Status: [x] done Implementation note: Default warmups raised 0 → 2 in scripts/run-row-model-bench.ts (CLI --warmups still overrides; warmup samples were already excluded from results). The comparison layer now sets subMillisecond: true on JSON rows where both medians are < 1 ms, and the HTML comparison table renders those rows muted with a "sub-ms" marker instead of a colored percent delta. Location: benchmark-examples/scripts/run-row-model-bench.ts (options: warmups: 0, iterations: 5) Category: benchmark-methodology

Scenarios whose medians are ≤0.6 ms (includesStringSensitive @1k: 0.1→0.3 ms = "−200%", statusFacetedRowsWithTextFilter @20k: 0.2→0.3 ms = "−50%", sorting basic/text @1k, pagination:*, expanding collapsed/partialExpanded) are dominated by first-run JIT/IC warm-up and timer granularity, and their percent deltas flip sign between the two directions of the same sorting scenario in this very run.

Fix: (a) add ≥2 warmup runs before sampling; (b) in the comparison/report layer, suppress or visually de-emphasize percent deltas when BOTH medians are under ~1 ms (report absolute ms instead); (c) optionally auto-batch sub-ms cases (run the target k times per sample) so the measured quantity clears timer resolution.


3. Benchmark-evidence updates to existing catalog entries

#102 / C9: FIXED 2026-07-03 — moved to perf-done.md (originally perf-todo.md, Score 6)
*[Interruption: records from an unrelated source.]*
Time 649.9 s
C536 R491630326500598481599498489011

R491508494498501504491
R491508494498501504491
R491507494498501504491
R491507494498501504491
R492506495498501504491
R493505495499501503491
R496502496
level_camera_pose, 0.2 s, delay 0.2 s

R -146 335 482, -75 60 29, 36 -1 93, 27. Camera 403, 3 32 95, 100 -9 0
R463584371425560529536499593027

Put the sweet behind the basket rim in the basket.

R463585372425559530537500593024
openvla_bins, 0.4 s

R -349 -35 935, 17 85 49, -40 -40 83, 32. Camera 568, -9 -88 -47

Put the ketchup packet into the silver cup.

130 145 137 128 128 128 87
The 2026-07-03 run provides the first end-to-end proof, and it is worse than "report-only":

  • selection:groupedSelected10Percent — v9 returns an empty row model (0 rows vs v8's 10 group rows) at every row count; checksum DIFF at 1k/20k/100k/400k. Group-row ids (group:group-N) simply don't exist in the core model that table_getGroupedSelectedRowModel walks (rowSelectionFeature.utils.ts:284).
  • selection:filteredSelected10Percent @20k — v9 is measurably slower than v8 (0.6 vs 0.4 ms) because it walks all 20k core rows where v8 walks the 6.7k filtered rows. At 100k/400k v9 still nets out faster only because selectRowsFn itself got cheaper. Fixing C9 makes v9 strictly faster AND correct.
  • The scenario-design gap that let the filtered variant slip through checksum comparison is N4 above.

The getIsSomeRowsSelected "some ⇒ any" semantic change adjacent to this code is already recorded as deliberate in perf-done (#47 notes) — no action there.

#78 / B9+E14 sort-key precomputation (perf-todo.md, Score 6): text sorting is now the worst scenario in the suite relative to v8

Baseline evidence for prioritization: sorting:text is the ONLY comparator scenario at parity with v8 (400k: 1311→1343 ms and 1392→1187 ms across the two directions; 100k: −2.4% / +17.9%), because the per-comparison toString(value).toLowerCase() allocation (~2 × R log R per sort) is identical in both versions and dwarfs the #49 clone-removal win. Decorate-sort- undecorate converts those ~15M toLowerCase calls per 400k sort into R=400k, and would pull text in line with the −50%+ scenarios. N3 above is the cheap interim if #78 stays blocked; N2's wrapper fix also trims the same path.